进程池和线程池concurrent和multiprocessing
1.为什么用进程池和线程池
开设进程和开设线程都要消耗资源,只不过线程比进程消耗少一点
不能无限制的开始进程/开设线程,因为计算机硬件资源吃不消
在保证计算机硬件能够正常工作的情况下,最大化压榨它
-
IO 密集型 vs 计算密集型:
-
IO密集型:读取文件,读取网络套接字频繁。
-
计算密集型:大量消耗CPU的数学与逻辑运算,也就是我们这里说的平行计算。
-
-
池的概念
- 池是保证计算机硬件能够正常工作的情况下,最大化压榨它
- 它降低了程序的效率,但是保证了计算机硬件安全
Python 3.2引入了concurrent.futures。
3.4版本引入了asyncio到标准库, python3.5以后使用async/await语法。
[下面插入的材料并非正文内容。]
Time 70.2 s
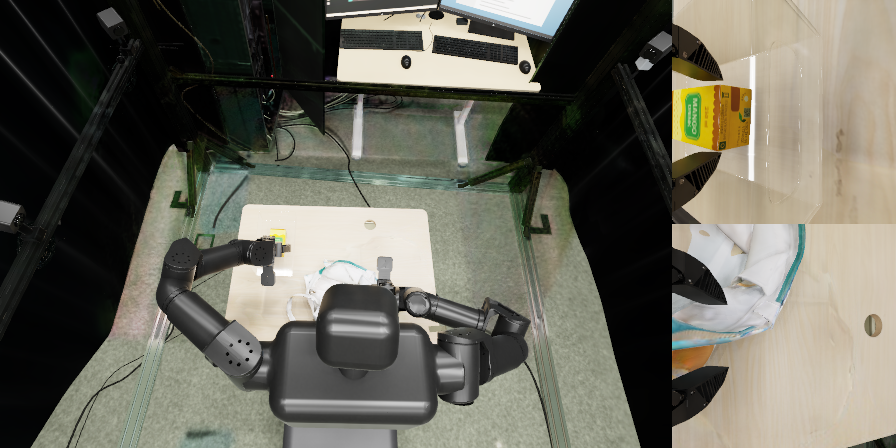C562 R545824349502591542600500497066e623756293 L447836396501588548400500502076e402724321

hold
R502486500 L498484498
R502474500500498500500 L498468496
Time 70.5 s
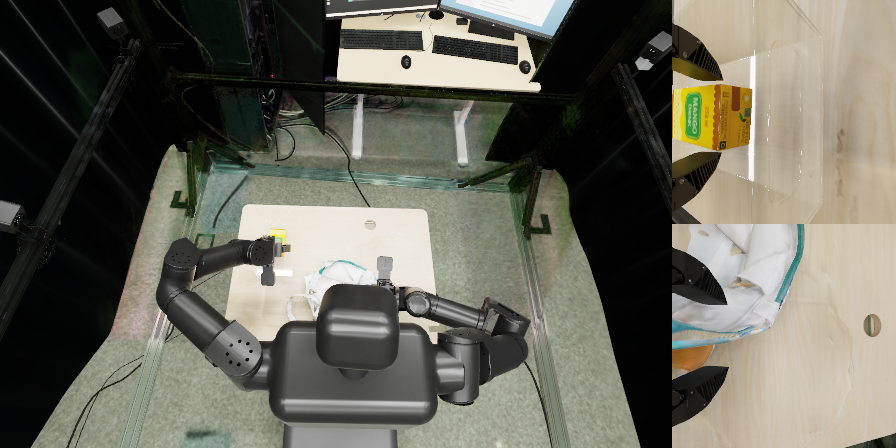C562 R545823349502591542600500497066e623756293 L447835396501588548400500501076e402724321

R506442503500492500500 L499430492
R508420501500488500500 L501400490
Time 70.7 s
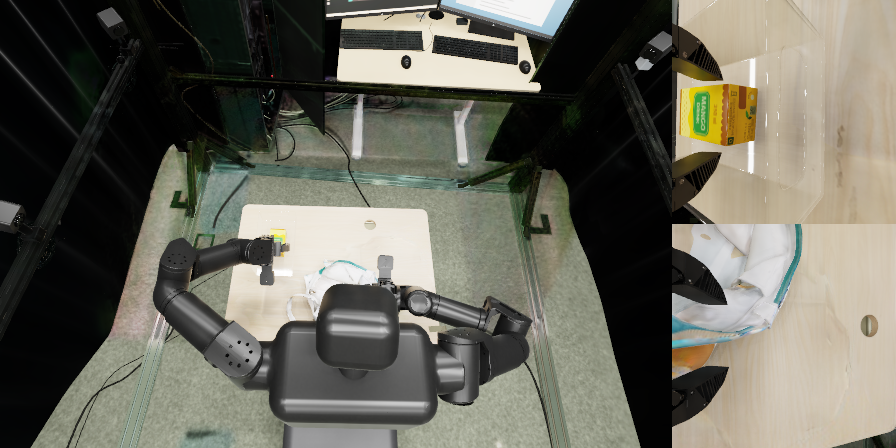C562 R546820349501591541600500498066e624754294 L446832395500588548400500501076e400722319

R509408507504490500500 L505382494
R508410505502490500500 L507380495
(协程)
2.concurrent.futures
标准库 concurrent.futures 是 python3.2+ 自带,python2 需要安装,它提供 ThreadPoolExecutor (线程池) 和 ProcessPoolExecutor (进程池) 两个类,实现了对 threading 和 multiprocessing 的更高级的抽象,对编写 线程池/进程池 提供支持。 可以将相应的 tasks 直接放入线程池/进程池,不需要维护Queue来操心死锁的问题,线程池/进程池会自动调度。
pool.submit(函数名, 函数参数) # 执行进程
pool.submit(函数名, 函数参数).result( ) # 拿回函数中return的返回值,直接在后面加,程序就变成了串行,这个需要加到回调函数里面
pool.submit(函数名, 函数参数).add_done_callback(回调函数名) # 给每个执行的绑定一个回调函数对象
2-1 concurrent.futures进程池
初步使用
from concurrent.futures import ProcessPoolExecutor #导入进程池
import os
import time
import random
def walk(name):
print(f'{name} is run PID:{os.getpid()}')
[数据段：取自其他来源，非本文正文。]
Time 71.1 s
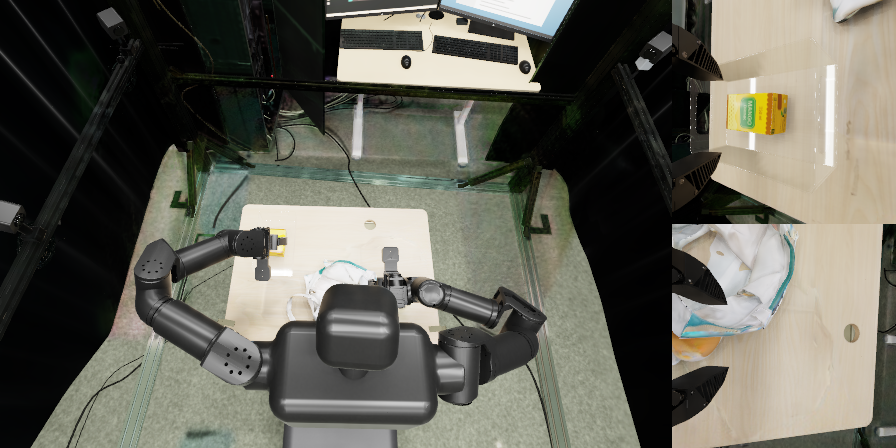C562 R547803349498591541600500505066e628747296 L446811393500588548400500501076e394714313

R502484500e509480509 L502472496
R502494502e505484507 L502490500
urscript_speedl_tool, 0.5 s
time.sleep(random.randint(1, 3))
if __name__ == '__main__':
pool = ProcessPoolExecutor(2) # 1.创建进程2个进程次(默认本机的CPU核数)
'''
池子创建出来之后,里面会固定存在2个进程
这2个进程不会重复出现 创建和销毁 的过程
'''
for i in range(5): # 往池子中提交5个任务,但是池子中只有2个位置
pool.submit(walk, f'egon{i}') # 2.往池子中提交任务 pool.submit(函数名, 函数参数)
'''
任务提交方式:
同步:提交任务之后原地等待执行任务的返回结果,期间不做任何事
异步:提交任务之后不等待待执行任务的返回结果,执行继续往下
'''
pool.shutdown() # 关闭进程池,等待进程池中多有任务运行完毕(阻塞主进程)
print('主')

2-2 concurrent.futures线程池
初步使用
线程池的PID都一样
from concurrent.futures import ThreadPoolExecutor #导入线程池
import os
import time
import random
def walk(name):
print(f'{name} is run PID:{os.getpid()}')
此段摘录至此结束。